Earthquakes and Prayer

I always look forward to the Wednesday Morning Office because one of my favorite prayers is normally used on that day.

Lord God, almighty and everlasting Father, you have brought in safety to this new day: Preserve us with our mighty power that we may not fall into sin, nor be overcome by adversity; and in al we do, direct us to the fulfilling of your purpose; through Jesus Christ our Lord.

It’s a prayer I most often say early in the morning, sitting in my study with a cup of hot coffee at hand.  But I have also said it from a hospital bed hooked up to a variety of tubes and monitors.  It’s been a prayer said as a litany while on a walk, naming each of our children, grandchildren and godchildren with each iteration.  It’s been a prayer said for friends and enemies.  It is a prayer, my prayer, of great thanks and great hope.
This morning, January 13, 2010, sitting in my cozy study and comfortable chair, surrounded by books and icons, coffee cup at hand, two dogs sleeping at my feet, grateful for yet another day that has safely arrived, I wonder.  I wonder about an impoverished Haitian, for whom life has always been hard, sitting homeless in the debris of a rain soaked street with the bodies of family, friends and strangers for company.  The earthquake that struck last night and this morning’s aftermath present an image that is another sort of icon, one through which the complexity of natural disaster and human moral evil come into sharp focus.  That sharp focus sheds momentary light on conditions like it elsewhere in the world, and reminds us of events and conditions in our own communities where personal safety arrives with no new day.  What then of this prayer?
The key is the last petition; “direct us to the fulfilling of your purpose through Jesus Christ.”  In whatever way we are able, let us be this day agents of God’s redeeming grace in places where that grace is most desperately needed.  That might be Haiti or Sudan or some other far off place, but it might also be in the house next door.

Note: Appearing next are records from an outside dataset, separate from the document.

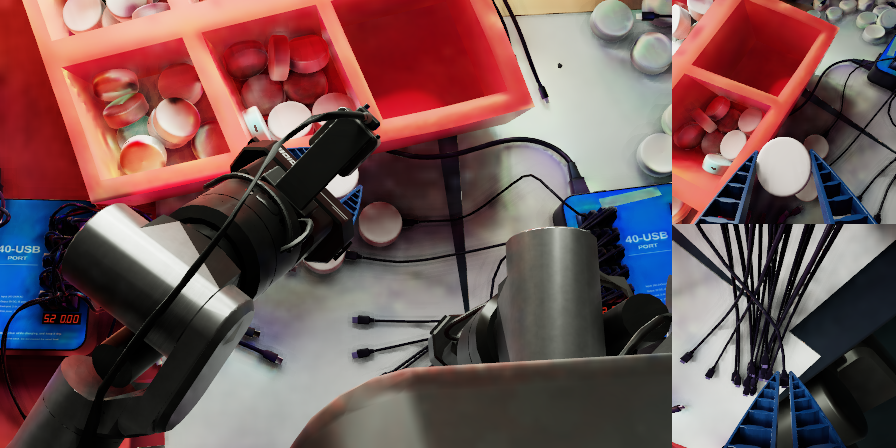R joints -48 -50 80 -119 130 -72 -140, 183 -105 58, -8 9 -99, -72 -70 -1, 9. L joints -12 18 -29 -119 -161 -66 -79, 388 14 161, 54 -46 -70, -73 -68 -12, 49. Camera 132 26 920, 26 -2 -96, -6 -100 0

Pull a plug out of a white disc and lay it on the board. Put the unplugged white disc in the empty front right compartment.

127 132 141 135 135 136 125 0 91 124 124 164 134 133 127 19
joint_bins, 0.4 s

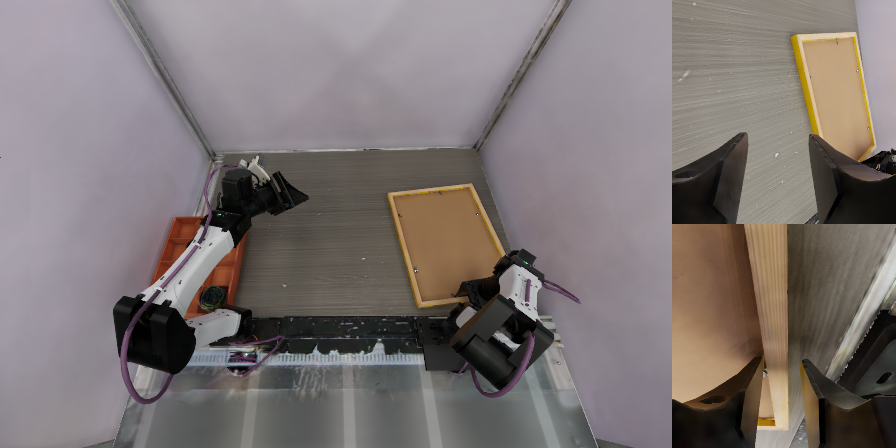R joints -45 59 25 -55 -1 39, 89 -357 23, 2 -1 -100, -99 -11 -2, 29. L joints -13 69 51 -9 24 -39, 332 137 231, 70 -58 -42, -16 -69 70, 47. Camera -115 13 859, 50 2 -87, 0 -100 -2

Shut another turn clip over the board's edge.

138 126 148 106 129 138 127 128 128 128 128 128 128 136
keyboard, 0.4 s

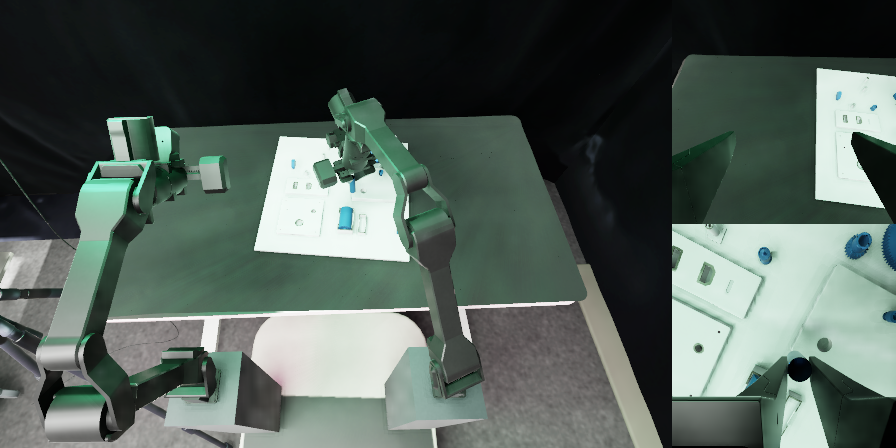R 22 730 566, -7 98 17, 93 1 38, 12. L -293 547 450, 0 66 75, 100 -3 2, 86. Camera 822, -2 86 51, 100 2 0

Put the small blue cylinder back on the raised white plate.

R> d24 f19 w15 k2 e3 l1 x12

6 thoughts on “Earthquakes and Prayer”

  1. I agree about disasters in general and this one in paarticular, BUT, having just gone through a personal disaster of unexpectedly losing my mate of 57 years, I can attest to the comfort that a good hearty and all encompasing hug from Steve means at the time of greatest need. He may be Fire Department chaplain, but he is also a dear friend, what a double blessing. Remember to give hugs whereever and whenever they are needed.

  2. I am sorry that you did not seize the opportunity, a few years ago, to go to Whitman College to see the play \”Candide\”, based on the satirical novelof that name by thebrilliant and cynical Frenchman who took the pen name \”Voltaire\”. What inspired his satire was the disastrous earthquake in Portugal of 1755, which destroyed much of the city of Lisbon, with great loss of life and property. The Deist philosopher Leibnitz was popular then, with his idea that Nature, despite natural disasters like that, was basically good. (Voltaire did not dare openly blame God; he was in trouble already with the Inquisition for his satirical views of Christian religion!) The English poet Alexander Pope, though nominally Catholic, was a spokeman for the popular Deism of the day, when he wrote in his Essay on Man,\”What is is right/For be it understood/All partial ill/Is universal good\”. Deism was not, as sometimes supposed, a form of atheism, but a philosophy that God did not intervene in Nature, but had made Nature subject to Providence. Voltaire showed the flaws in that Deism when Nature actually does horrible evil! Dr B

  3. You're right Dr. B., I did not go to see the play but have read Candid a couple of times. Ah, to live in the best of all possible worlds. Or, as the book closes, keep working, we need to plant the seeds for the food we will in months to come.cP

  4. One further note on Voltaire (born Francois Marie Arouet 1694-1778).When he died, he was not allowed to buried in a Catholic cemetary (the only ones in France!),since he was a heretic and excommunicate. Some friendly Jesuits (out of favor with Church authorities at that time) devised a plan: his body was propped up in a carriage, ( as though alive but asleep) and driven to a Protestant part of nearby Switzerland and buried there!…Somewhat like the case of the American novelist Francis Scott Key Fitzgerald (born St.Paul,Minn. 1896, died 1940). The Catholic Church authorities would not let his body be buried in a Catholic cemetary, because he not died in a \”state of grace\”, from his lifestyle. Four decades or so later, after Vatican II, his body was transferred to consecrated ground by a \”kinder, gentler\” Catholic Church!